Pour moi la musique est universelle, donc quelque soit l'endroit, que le public soit haïtien ou étranger, que ce soit devant deux personnes ou deux millions de personnes, il faut donner une prestation égale à elle-même… Quand on suit un concert de Michael Jackson ou de Michel Sardou, on voit que c'est quelque chose de standard, de sérieux, où que ce soit…
As-tu des titres préférés sur ton premier album et peux-tu nous parler de ce que tu racontes dans tes chansons…
J'aime tout l'album ! Mais par exemple, le concept Lakou Trankil raconte la cour, l'espace où les membres d'une même famille vit, en créole, on dit "lakou". Lakou Trankil, pour moi, c'est Haïti tranquille. Mon pays subit des troubles politiques, donc pour que le pays redevienne ce qu'il a été dans le temps, je chante cette chanso : Si tu veux être grand comme un éléphant, fais toi tout petit comme une souris, si tu veux gouverner le Lakou, il faut que tu obéisses, si tu veux voir les choses changer, tu dois faire preuve de volonté. Dans un genre différent, Istwa Dwol est l'histoire de cinq jeunes garçons qui ne peuvent plus vivre en Haïti à cause du chômage, de l'insécurité ; ils décident donc de quitter Haïti, mais sans destination. Très vite, sur la mer, ils n'ont plus d'eau, plus rien à manger… Et à la fin de la chanson, je cite tous ceux qui quittent le pays, les étudiants, les paysans, les musiciens, les citadins…
Et toi, justement, en tant que jeune artiste qui s'ouvre à l'international, n'est-ce pas une tentation de quitter Haïti?

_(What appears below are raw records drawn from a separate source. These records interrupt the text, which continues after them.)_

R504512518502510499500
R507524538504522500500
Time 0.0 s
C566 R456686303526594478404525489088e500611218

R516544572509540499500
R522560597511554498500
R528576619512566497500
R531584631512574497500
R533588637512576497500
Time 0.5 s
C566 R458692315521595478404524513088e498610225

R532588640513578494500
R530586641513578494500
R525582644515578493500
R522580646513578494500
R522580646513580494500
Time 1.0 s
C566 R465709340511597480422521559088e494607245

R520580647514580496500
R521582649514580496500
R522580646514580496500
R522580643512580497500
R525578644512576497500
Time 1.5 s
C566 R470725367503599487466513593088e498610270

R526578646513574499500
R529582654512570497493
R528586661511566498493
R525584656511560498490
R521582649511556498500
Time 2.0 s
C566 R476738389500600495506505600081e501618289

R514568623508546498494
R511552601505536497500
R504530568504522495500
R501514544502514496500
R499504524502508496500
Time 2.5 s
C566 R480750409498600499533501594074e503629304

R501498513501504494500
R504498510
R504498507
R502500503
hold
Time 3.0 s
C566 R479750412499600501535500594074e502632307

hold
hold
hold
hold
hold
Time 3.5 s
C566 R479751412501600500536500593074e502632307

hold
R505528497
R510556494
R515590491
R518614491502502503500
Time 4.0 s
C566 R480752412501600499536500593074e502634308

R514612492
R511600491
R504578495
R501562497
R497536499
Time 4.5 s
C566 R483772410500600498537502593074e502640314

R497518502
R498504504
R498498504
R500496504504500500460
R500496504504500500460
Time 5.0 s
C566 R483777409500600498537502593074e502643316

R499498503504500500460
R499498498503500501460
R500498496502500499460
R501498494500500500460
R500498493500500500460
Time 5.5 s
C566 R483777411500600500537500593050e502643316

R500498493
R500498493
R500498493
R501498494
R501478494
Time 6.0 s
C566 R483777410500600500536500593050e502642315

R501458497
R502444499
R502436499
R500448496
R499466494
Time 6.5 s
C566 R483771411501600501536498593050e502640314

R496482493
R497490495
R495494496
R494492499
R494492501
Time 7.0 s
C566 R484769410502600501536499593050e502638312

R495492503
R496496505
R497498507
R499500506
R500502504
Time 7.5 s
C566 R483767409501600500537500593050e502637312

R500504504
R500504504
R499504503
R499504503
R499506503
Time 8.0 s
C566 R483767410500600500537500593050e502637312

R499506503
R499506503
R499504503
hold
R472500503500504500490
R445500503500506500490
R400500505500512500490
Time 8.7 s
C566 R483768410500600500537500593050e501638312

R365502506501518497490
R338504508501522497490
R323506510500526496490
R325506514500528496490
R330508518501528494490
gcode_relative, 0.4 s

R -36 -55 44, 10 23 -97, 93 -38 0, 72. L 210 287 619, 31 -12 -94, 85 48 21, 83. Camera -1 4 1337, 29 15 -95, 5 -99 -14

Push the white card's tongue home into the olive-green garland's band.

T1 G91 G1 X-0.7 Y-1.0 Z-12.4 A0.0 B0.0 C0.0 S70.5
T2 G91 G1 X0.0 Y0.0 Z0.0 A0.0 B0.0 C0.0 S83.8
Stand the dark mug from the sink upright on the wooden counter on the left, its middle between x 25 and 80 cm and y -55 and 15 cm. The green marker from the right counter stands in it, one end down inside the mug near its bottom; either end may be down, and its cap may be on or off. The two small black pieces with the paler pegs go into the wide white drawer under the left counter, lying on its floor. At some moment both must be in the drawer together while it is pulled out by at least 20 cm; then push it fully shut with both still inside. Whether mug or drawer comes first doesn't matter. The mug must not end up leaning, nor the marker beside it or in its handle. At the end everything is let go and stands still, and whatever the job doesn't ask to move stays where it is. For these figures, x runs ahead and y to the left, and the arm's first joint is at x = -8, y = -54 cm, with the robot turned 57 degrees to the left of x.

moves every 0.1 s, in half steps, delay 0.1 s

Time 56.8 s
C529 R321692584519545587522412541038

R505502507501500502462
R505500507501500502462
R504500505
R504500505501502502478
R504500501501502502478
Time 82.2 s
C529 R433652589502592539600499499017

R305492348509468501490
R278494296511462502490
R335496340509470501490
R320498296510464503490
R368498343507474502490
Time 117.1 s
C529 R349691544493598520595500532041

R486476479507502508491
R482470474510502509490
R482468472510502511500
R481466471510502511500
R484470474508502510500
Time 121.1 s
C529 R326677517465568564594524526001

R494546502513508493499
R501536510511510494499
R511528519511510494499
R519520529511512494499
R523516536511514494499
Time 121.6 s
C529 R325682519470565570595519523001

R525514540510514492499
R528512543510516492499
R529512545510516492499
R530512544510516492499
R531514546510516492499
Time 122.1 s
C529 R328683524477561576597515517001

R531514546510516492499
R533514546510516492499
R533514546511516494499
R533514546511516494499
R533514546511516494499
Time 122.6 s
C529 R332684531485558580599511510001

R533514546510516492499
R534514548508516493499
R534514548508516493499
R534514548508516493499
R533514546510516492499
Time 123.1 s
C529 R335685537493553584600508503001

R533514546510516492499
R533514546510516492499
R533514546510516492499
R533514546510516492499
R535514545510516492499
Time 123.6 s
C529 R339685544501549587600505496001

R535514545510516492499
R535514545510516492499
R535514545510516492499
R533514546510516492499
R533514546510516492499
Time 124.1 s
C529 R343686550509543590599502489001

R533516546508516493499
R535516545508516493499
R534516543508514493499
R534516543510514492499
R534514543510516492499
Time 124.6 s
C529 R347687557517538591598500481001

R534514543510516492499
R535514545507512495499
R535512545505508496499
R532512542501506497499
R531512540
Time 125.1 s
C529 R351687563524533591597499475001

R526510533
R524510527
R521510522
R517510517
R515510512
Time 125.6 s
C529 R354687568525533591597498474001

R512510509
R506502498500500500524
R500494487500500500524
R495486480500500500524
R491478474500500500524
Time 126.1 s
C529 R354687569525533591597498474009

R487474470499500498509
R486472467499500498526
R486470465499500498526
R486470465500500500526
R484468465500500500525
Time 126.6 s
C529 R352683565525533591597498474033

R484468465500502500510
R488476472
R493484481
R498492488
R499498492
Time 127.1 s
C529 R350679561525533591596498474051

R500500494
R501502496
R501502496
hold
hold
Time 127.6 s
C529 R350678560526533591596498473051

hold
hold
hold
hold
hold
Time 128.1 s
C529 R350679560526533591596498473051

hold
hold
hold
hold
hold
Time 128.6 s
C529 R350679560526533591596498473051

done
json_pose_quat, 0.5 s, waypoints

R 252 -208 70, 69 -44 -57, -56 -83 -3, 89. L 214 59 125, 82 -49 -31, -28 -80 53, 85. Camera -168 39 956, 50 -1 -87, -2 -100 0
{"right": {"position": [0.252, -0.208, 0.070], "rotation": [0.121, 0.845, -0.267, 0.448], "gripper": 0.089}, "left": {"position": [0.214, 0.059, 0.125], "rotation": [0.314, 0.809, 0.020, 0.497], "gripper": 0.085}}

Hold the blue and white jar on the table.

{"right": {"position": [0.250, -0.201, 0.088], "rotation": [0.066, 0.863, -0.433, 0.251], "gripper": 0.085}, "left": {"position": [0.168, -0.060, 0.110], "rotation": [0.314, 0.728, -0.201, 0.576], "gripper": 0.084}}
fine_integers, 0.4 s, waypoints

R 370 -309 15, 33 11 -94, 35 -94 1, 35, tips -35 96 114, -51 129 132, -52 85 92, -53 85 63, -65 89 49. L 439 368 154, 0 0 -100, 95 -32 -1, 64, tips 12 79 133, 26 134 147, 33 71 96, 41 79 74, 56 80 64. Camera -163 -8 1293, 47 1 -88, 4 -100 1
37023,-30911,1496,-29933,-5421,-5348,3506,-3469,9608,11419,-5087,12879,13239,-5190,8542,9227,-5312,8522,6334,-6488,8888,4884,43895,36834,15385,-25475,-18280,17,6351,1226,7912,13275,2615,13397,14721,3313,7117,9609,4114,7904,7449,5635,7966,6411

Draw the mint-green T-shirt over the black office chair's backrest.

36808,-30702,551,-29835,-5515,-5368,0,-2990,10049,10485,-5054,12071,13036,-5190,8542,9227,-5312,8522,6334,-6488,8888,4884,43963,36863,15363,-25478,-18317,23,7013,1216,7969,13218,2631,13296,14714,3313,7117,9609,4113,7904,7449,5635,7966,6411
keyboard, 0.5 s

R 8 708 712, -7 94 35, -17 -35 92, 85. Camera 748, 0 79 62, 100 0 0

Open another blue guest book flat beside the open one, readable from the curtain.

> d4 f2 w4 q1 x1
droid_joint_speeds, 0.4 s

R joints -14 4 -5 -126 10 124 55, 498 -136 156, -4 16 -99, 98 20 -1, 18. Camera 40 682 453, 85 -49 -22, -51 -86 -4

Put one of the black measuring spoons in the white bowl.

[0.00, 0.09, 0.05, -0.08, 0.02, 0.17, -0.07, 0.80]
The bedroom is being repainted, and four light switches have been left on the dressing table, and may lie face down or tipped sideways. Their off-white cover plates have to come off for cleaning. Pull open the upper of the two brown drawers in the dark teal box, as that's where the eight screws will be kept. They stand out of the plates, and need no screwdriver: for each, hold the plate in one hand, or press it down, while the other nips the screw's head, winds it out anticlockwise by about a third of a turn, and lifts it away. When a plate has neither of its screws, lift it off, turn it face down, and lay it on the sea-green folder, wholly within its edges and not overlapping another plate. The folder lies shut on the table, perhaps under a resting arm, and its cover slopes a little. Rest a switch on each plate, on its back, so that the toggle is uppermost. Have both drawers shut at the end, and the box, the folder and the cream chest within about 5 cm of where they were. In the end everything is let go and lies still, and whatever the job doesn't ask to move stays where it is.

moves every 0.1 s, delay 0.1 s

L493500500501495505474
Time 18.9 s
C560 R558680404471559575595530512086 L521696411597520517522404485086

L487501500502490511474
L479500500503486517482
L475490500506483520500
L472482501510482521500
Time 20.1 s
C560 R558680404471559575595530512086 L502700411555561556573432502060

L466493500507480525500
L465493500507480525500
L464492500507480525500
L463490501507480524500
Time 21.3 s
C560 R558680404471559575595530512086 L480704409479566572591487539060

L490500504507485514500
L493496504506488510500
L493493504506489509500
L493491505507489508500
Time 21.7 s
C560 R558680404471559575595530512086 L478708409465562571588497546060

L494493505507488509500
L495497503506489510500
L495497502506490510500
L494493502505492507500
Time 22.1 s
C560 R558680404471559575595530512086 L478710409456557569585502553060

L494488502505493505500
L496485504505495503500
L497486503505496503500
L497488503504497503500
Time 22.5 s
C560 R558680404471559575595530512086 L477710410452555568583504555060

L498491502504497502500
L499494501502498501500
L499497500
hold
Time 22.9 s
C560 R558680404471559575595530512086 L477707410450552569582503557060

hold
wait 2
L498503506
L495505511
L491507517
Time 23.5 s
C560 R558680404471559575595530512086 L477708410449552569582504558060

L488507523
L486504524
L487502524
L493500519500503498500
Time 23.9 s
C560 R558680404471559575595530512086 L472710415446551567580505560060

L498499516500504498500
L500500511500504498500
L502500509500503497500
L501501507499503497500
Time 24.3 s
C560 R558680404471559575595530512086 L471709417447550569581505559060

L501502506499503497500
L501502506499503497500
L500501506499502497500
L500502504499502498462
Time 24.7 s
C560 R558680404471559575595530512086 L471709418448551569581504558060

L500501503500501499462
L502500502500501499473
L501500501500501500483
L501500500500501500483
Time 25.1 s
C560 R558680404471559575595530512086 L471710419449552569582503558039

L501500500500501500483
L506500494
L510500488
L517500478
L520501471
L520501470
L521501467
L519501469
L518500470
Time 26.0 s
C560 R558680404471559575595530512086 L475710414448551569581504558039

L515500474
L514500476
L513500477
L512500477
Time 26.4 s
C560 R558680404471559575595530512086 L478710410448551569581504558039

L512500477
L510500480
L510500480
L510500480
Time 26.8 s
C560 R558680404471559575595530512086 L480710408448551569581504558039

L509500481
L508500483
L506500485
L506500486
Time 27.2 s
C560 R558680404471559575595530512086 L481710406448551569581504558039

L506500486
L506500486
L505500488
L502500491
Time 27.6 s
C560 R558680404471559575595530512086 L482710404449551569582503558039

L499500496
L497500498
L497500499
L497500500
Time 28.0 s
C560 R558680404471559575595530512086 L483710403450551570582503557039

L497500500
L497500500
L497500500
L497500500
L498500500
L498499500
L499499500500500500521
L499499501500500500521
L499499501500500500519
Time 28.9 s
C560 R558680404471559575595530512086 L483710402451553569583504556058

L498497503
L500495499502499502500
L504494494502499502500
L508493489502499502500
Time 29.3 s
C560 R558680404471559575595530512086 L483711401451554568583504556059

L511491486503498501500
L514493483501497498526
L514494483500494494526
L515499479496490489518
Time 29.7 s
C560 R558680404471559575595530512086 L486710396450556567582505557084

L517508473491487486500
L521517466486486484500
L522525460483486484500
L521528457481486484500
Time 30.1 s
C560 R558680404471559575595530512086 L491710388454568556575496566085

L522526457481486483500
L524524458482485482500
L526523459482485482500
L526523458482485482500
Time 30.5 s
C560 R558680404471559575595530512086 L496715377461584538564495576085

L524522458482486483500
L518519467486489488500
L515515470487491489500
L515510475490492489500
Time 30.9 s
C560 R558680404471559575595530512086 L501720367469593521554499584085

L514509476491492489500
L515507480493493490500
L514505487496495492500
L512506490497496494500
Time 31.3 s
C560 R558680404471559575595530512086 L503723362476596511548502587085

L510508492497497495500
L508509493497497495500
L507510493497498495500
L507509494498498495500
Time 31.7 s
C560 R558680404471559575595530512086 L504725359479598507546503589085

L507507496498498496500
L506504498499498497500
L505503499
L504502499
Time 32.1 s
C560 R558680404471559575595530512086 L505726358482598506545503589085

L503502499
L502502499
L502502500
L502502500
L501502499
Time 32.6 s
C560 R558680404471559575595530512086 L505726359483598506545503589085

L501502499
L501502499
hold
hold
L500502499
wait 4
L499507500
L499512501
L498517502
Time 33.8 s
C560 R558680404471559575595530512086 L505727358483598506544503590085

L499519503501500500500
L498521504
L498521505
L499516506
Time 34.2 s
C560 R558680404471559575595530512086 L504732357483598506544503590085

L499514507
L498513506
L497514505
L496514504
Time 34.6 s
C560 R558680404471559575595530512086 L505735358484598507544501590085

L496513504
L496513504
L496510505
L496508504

Non… En tant qu'artiste, je suis là pour donner des messages positifs, je suis le modèle. On a tendance à faire ce que je fais. Si je reste au pays, mes fans vont vouloir rester…Au contraire, je pense qu'il est bien d'aller proposer la culture haïtienne un peu partout, tout en restant accroché à mon propre pays… Quand je suis allé au Cameroun pour le Prix Découvertes RFI, c'était la première fois que je sortais du pays, et toute l'énergie positive que j'ai trouvée là bas, je l'ai ramenée à Haïti…Ce prix, c'est une fierté nationale... On me remercie pour ce que je fais pour Haïti, mais c'est Haïti qui a tout fait pour moi…
C'est à dire?
Je n'ai pas voyagé, je n'ai pas vécu en France ou aux Etats-Unis pour devenir ce que je suis aujourd'hui… Mon inspiration, ma musique est liée à mon île… Si j'ai ce talent, si je suis lauréat du Prix Découvertes RFI aujourd'hui, c'est moi qui peux être fier, car il a été décerné à un artiste 100% haïtien.